Übrigens – es gibt natürlich kostenfreie Eintrittskarten für die IT&Business in Stuttgart, um live bei der Panelrunde dabei zu sein: http://bit.ly/Eintritt-ITBusiness15

Am Anfang des DOKlive-Panels stand die These "Wissensgesellschaft: Deutschland bereits im Abseits?" von Ulrich Kampffmeyer – und dann ging die Diskussion auch schon los. Für die Ankündigung des Panels hieß es, einen Einführungsbeitrag mit jeweils maximal 1700 Zeichen für das DOK.magazin beizusteuern, der dann auch in der Ausgabe #4-15 erschien: links auf der Doppelseite "Wissensgesellschaft – Deutschland im Abseits?", rechts "Wissensgesellschaft – Deutschland ist ein Leader!". Einerseits um das "bereits" verkürzt (noch sind wir nicht im Abseits), andererseits positiv und exklamierend kontrastiert, jedoch mit leicht anglo-amerikanisiertem "Touch": "Leader" (aber eine führende Rolle spielen wir auf globaler Bühne schon nicht mehr, allenfalls noch in einigen Segmenten auf europäischer Ebene).
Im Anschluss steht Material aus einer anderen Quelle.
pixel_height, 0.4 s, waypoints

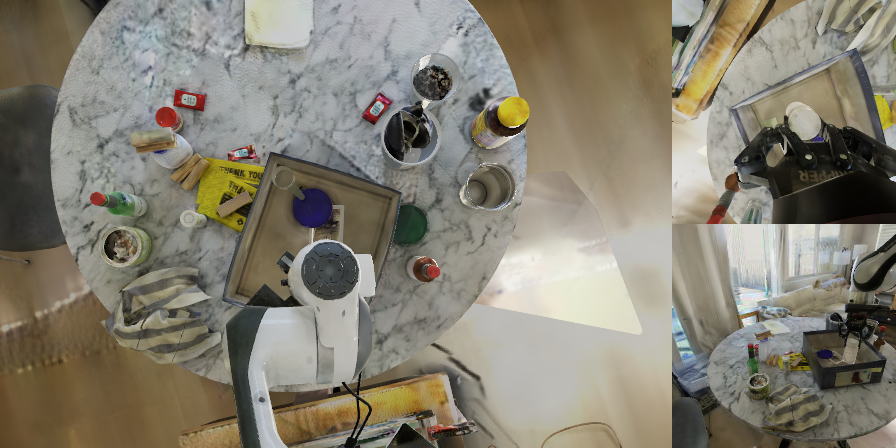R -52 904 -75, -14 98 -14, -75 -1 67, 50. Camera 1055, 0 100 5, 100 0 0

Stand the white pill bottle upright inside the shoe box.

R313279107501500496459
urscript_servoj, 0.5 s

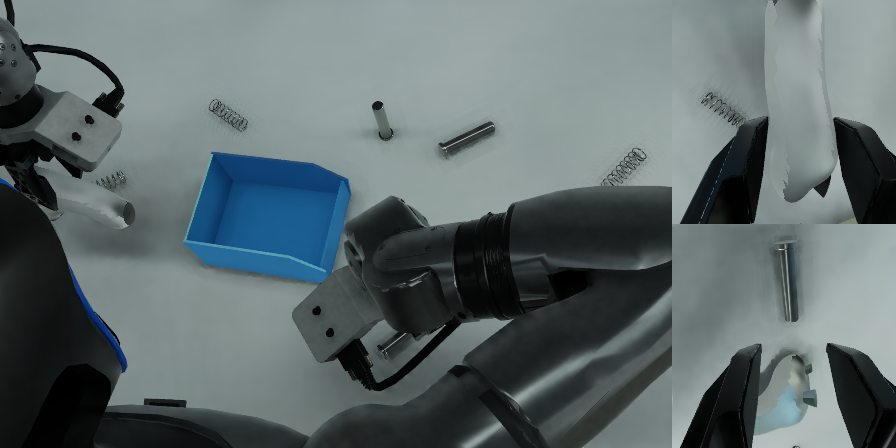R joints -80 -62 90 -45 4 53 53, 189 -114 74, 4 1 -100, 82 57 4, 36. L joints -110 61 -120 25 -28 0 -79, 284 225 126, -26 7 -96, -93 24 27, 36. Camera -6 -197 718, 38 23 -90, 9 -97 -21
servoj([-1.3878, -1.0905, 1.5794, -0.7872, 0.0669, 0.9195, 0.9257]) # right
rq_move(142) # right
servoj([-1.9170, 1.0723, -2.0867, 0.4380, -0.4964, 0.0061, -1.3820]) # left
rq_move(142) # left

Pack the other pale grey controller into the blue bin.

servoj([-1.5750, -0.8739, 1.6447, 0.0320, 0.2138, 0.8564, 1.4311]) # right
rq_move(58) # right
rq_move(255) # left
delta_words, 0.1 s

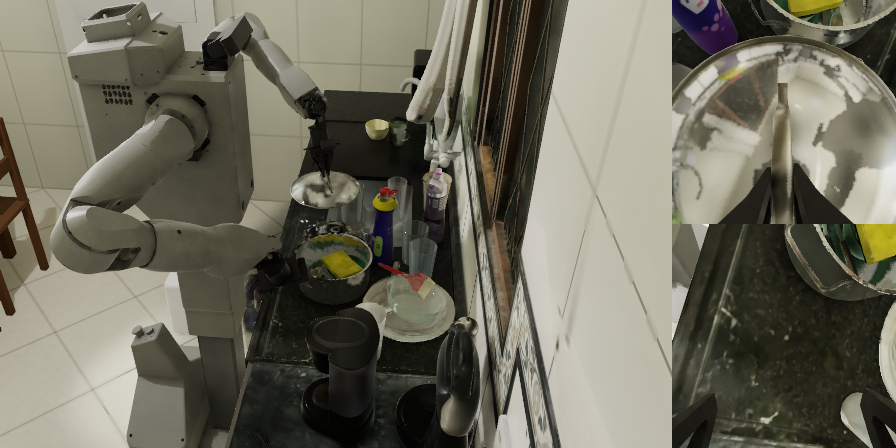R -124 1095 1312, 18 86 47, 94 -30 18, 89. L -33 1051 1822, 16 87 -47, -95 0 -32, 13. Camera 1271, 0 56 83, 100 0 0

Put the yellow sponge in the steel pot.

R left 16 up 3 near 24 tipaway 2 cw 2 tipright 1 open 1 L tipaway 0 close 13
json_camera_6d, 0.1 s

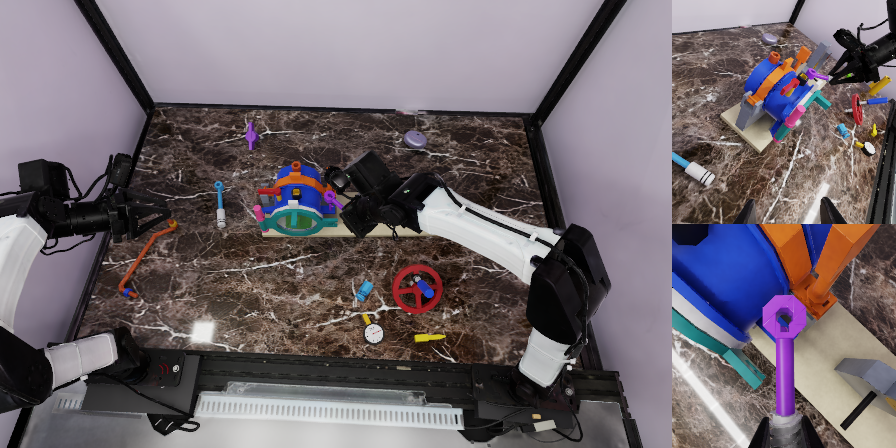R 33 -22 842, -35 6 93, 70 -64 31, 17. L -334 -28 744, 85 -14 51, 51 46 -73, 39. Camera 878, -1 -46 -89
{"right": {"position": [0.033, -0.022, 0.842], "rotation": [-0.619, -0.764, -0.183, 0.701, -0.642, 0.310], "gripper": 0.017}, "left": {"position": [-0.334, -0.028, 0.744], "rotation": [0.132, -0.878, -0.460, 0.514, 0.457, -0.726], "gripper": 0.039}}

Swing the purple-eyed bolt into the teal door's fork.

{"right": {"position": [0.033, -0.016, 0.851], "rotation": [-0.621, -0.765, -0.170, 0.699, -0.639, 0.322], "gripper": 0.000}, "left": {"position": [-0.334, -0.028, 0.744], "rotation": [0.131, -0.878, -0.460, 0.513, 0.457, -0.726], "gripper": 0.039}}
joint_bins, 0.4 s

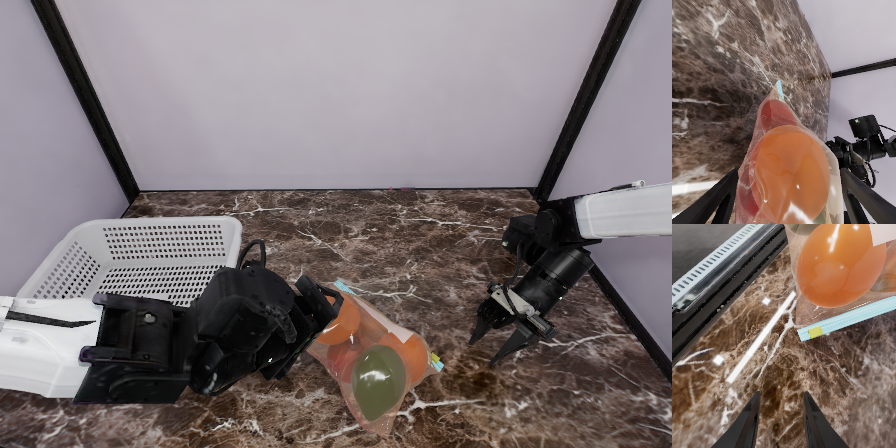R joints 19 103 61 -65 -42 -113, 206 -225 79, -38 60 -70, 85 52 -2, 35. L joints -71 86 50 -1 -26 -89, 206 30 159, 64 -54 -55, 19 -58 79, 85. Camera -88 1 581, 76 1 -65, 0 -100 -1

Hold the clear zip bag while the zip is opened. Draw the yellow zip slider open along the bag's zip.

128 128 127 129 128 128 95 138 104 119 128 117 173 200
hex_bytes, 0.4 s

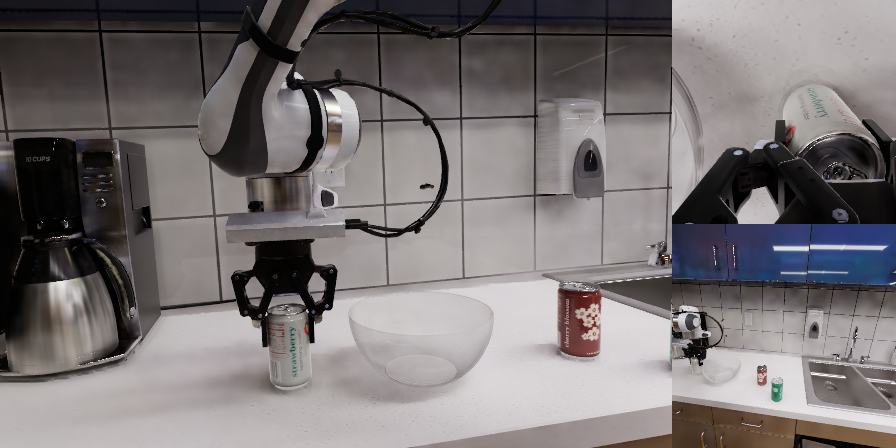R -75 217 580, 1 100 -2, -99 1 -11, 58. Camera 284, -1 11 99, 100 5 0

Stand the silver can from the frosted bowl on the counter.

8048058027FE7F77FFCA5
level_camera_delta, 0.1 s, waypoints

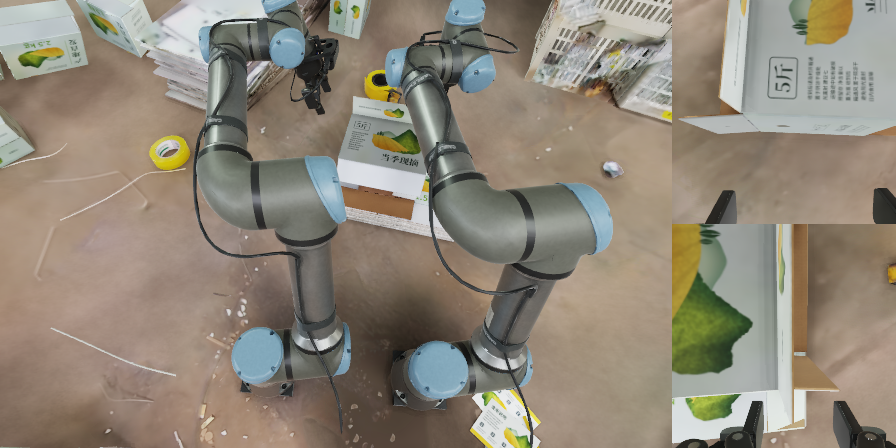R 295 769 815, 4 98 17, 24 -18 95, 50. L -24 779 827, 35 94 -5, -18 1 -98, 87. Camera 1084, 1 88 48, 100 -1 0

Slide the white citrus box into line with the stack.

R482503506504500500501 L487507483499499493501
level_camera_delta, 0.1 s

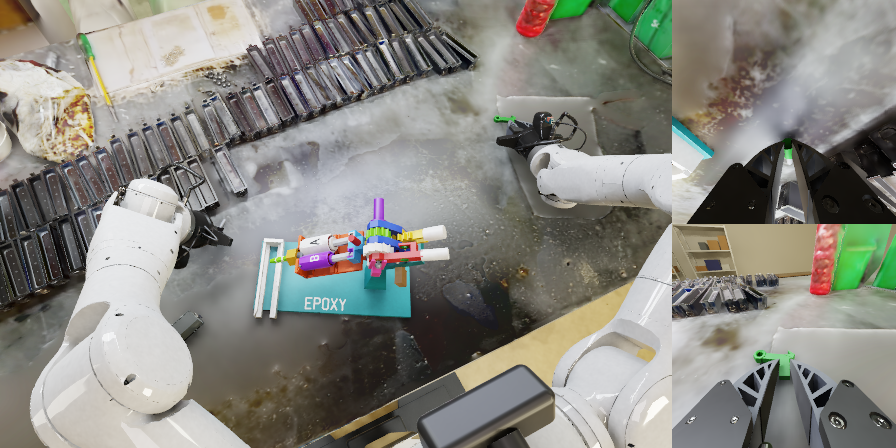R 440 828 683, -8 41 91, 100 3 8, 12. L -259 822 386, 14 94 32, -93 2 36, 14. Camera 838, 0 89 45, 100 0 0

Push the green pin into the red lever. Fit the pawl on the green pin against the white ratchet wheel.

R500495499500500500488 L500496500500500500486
Hier nun Vorgeschichte und aktueller Status.

Reinhard Karger schreibt am 14.07.2015 an Ulrich Kampffmeyer

"Wissensgesellschaft… Deutschland in der ersten Reihe!

Die Klage ist des Kaufmanns Gruß – geklagt wird und Gründe gibt´s: Konrad Zuse hat den Computer erfunden, IBM ist damit zur Weltfirma geworden; das Fax kommt von Siemens und wurde dort verschlafen; der Apple Macintosh wurde von frog designt – frog, eine Abkürzung für Federal Republic of Germany. So ging es weiter. MP3 hat Apple und nicht Grundig reich gemacht.

Alles korrekt. So ist das als Exportweltmeister – und als Land der Ideen! Für Sir Jonathan Ive, der iPod und iPhone gestaltet hat, ist Dieter Rams, in den Sechzigern bei Braun für Formgebung verantwortlich, das große Vorbild. Das sollte uns gefallen. Apple rettet das Silicon Valley, die Internetgiganten retten die USA vor dem wirtschaftlichen Abstieg und erhalten damit Deutschland einen der größten Exportmärkte und den besten Handelspartner – mit einem Überschuss von 50 Milliarden Euro in 2014!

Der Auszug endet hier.